Test Set

A test set is a collection of cases used to verify the reliability of an expert system or artificial intelligence post-training during the inductive learning process.

Note. In machine learning, the test set is also known as the testing dataset. It serves as an ex post verification method and should not be confused with other ex ante prediction evaluation techniques.

How the Test Set Works
Performance of the Decision Algorithm
Learning Curve
The Risk of Peeking

How the Test Set Works

The test set comprises vectors X, representing the state of n environmental variables { x1, x2, ... , xn }.

Each X vector is associated with a decision variable Y, which is the best possible decision according to subject matter experts.
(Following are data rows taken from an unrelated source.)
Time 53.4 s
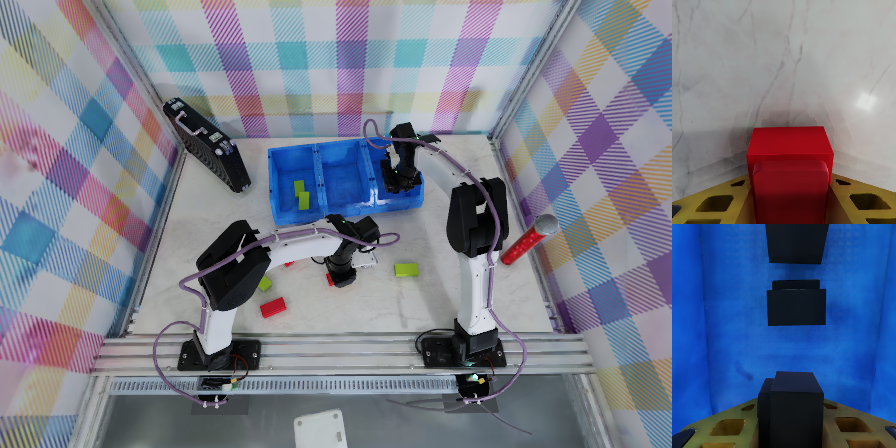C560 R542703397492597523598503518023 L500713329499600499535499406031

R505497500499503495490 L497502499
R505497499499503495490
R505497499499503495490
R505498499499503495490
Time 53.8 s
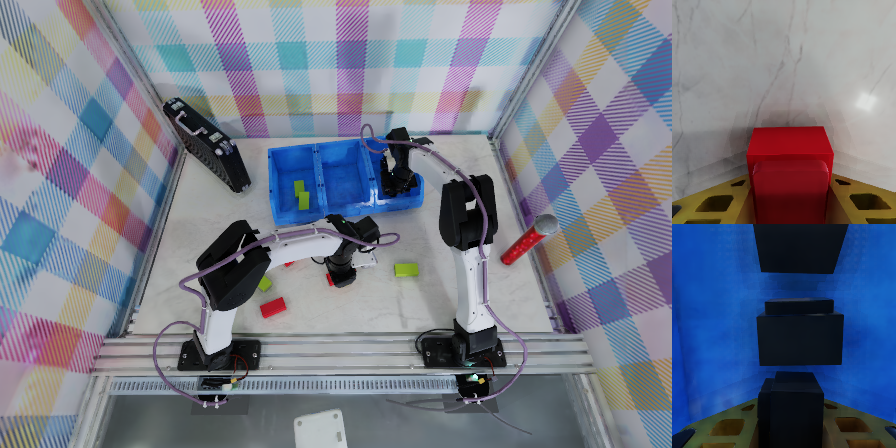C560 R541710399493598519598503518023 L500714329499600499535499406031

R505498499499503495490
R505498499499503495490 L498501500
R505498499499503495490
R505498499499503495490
an example of a testing set

Difference between Training Set and Test Set. The test set has the same structure as the training set, but with different data. In the training set, data are input by a supervisor or the machine itself, observing feedback from the external environment. In the test set, however, data are input by subject matter experts.

The n vectors are presented to the machine as input variables.

The machine generates a response R based on its knowledge base and/or decision tree.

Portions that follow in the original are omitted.